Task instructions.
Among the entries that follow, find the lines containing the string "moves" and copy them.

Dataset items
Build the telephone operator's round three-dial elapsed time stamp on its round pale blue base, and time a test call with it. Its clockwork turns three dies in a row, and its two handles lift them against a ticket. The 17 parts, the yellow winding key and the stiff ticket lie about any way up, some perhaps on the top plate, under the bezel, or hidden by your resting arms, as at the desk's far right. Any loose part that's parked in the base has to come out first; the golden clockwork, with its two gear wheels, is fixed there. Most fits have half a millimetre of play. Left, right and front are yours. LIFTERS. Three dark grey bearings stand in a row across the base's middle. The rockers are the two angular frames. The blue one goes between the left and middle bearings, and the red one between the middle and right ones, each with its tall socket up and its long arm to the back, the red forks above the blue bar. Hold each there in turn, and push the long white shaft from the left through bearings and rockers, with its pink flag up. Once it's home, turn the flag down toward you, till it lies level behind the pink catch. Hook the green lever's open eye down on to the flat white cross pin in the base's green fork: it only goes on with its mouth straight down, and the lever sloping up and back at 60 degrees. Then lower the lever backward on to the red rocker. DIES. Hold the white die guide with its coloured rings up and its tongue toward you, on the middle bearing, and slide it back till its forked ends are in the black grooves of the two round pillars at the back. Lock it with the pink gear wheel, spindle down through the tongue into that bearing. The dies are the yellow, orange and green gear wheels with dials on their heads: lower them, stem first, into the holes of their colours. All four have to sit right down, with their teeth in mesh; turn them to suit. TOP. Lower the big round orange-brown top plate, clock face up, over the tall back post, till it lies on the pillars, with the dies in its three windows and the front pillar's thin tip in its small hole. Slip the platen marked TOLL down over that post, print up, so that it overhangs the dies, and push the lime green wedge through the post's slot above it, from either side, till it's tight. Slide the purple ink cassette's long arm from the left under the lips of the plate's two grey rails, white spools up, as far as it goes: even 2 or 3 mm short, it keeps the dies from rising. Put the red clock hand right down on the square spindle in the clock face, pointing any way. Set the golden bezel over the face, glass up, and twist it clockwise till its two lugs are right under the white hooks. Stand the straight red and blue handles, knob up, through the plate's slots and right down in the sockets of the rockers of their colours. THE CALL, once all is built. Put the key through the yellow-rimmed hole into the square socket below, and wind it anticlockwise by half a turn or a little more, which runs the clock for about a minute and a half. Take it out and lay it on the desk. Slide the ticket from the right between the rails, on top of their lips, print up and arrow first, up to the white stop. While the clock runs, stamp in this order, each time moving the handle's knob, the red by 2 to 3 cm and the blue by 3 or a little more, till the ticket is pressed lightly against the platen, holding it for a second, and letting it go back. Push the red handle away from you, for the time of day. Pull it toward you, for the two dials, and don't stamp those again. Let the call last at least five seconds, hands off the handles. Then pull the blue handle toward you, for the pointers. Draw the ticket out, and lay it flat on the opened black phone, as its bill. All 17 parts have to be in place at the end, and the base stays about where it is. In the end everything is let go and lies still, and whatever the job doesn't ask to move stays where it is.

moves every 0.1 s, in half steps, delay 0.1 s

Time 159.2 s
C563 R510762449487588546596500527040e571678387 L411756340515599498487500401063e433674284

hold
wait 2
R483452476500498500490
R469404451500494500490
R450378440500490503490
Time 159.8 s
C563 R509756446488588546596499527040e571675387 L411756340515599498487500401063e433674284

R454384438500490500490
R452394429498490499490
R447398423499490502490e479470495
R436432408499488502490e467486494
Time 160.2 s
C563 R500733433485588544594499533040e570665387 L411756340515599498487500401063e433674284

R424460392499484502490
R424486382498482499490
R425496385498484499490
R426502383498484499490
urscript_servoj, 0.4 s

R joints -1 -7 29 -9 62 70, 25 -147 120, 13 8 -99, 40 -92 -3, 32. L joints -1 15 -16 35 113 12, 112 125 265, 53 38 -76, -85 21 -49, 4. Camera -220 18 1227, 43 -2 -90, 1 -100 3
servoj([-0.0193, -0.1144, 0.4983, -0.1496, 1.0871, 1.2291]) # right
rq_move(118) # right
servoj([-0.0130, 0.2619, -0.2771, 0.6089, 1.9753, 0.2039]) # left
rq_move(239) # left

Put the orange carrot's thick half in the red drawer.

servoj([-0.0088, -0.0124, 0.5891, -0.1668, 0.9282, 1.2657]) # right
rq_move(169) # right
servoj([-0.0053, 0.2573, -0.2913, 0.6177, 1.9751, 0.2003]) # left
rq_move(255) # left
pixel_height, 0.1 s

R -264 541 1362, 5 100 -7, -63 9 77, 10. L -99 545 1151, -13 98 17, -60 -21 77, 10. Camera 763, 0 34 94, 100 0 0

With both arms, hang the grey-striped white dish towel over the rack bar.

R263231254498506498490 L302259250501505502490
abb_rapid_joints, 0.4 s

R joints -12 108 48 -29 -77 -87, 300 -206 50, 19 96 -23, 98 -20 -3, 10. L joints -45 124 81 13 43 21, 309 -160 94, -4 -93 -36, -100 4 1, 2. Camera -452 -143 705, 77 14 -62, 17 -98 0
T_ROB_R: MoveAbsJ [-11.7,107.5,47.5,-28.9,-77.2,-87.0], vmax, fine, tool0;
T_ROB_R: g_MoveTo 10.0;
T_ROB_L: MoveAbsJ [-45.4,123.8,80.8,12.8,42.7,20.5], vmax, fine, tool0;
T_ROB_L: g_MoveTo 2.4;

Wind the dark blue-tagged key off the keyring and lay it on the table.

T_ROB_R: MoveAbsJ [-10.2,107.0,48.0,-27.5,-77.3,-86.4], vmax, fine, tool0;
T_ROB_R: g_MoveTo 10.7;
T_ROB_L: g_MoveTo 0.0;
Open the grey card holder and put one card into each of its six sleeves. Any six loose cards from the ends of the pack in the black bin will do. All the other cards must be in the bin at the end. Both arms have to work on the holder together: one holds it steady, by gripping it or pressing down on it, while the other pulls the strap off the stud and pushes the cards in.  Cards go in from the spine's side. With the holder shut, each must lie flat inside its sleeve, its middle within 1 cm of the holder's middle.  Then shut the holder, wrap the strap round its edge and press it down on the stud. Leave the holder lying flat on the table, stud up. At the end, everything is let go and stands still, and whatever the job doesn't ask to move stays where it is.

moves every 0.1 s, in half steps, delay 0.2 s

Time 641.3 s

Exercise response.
moves every 0.1 s, in half steps, delay 0.1 s
moves every 0.1 s, in half steps, delay 0.2 s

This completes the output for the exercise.